Tibetan Buddhism teaches us that efforts to stop the soul from leaving cause tremendous distress for a dying person.
They know it’s time for them to leave, but they resist going because their loved ones aren’t able to part with them yet.
In our Western culture, we tend to focus on the physical body and the personality that goes with it. We forget about the immortal Soul whose time it is to go.
By focusing on keeping them alive, we aren’t letting them die. We’re not allowing them to easily leave this world through their natural process, in peace.
Even though we are in pain over the impending loss of our loved one, often our most precious gift can be to allow the dying their process.
No easy task.
Even though we may feel helpless, we can provide them with as peaceful a passing as possible. If they are free from the duress and chaos of prolonged emergency life-support efforts, when they are ready, they can go in peace.
Continued attempts to keep that cancer patient from dying were heavy on my heart. I knew it was causing him distress. Yet, he held on for the sake of his family.
Until he couldn’t.
He died surrounded by a medical team, while his family wailed at the news of his passing. It broke my heart.
The contrast between his situation and Larry’s couldn’t have been greater.
After John’s younger brother arrived, the medical team reduced oxygen support. It was unknown how long it would be before Larry transitioned.
It could be hours or minutes.
Drowsiness settled in as his oxygen level steeply declined. His quiet rest was a blessing as we awaited the arrival of John’s oldest brother from upstate New York.
As Larry’s system began to slow, he had one last moment of lucidity as he spoke his final words to us: “I love you.”
Our hearts ached as we told him we loved him too.
Finally, John’s older brother arrived as the room was ready. We took turns sitting with Larry until his final moments.
Death and dying are a natural part of life, but we can never be fully prepared to face the death of a loved one. The pain is excruciating. There are no words to describe it.
Yet, as much as it hurts, there can be comfort in remembering that they are eternal souls moving on to another aspect of their evolutionary journey.

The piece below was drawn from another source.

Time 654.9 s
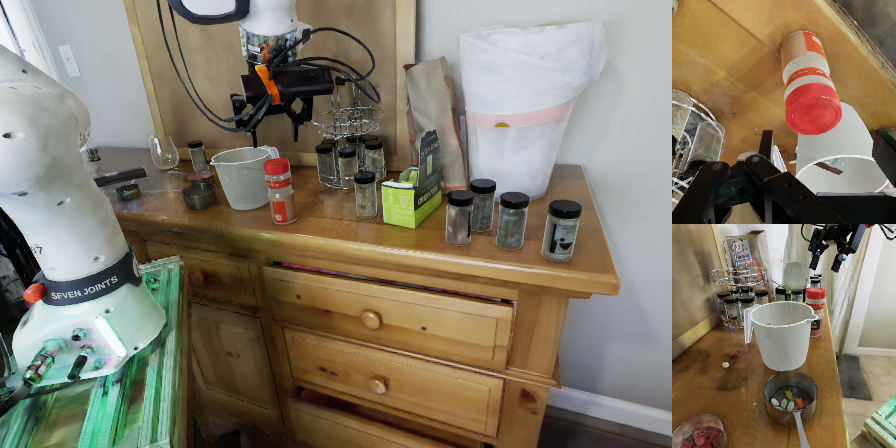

In my experience, when a person is dying, their consciousness expands. Their psychic abilities are WIDE open.
When they are no longer with us on this plane of existence, we can think of them in our hearts, and they will be by our side.
We can take comfort in knowing they’re only a thought away.
How do we know this is true?
Having just left our world, they know we aren’t able to perceive them from our plane of existence. When we are thinking about them, they are right there with us.
To get our attention, they will give us clues they are near: signs from nature, a song on the radio, or some other sign of personal significance.
Sometimes the sign is a bird or a feather.
When I see a little white butterfly flutter by on a warm summer day, I know my mom is with me.
When my sister sees a swarm of dragonflies, she knows our mom is with her.
Photo by Clément Falize on Unsplash
We know Larry is with us when John and I see his name on a Mack truck or his abbreviated name on a license plate.
Photo Credit: author’s photo License plate with Larry, abreviated.
You may wonder if it is real. But deep in your heart, you will know.
They are still with us but in a different form.
The most beautiful gift we could give was to let Larry go with love, courage, and compassion.
He went in peace, surrounded by his children, reunited with his loved ones who had gone before him. Knowing he no longer suffered was like a soothing balm for our aching hearts.
Our unspoken task was to let go of Larry with love, courage, and compassion. It gave him the courage he needed to trust his dying process and to go with confidence into his new existence.
We did our best
“There is no greater gift … you can give than helping a person to die well.”
Disclaimer: Energy Healing Modalities are not in any way intended to replace conventional medical treatments for any health conditions you may be experiencing. Please consult your primary medical care provider if you have an immediate health concern.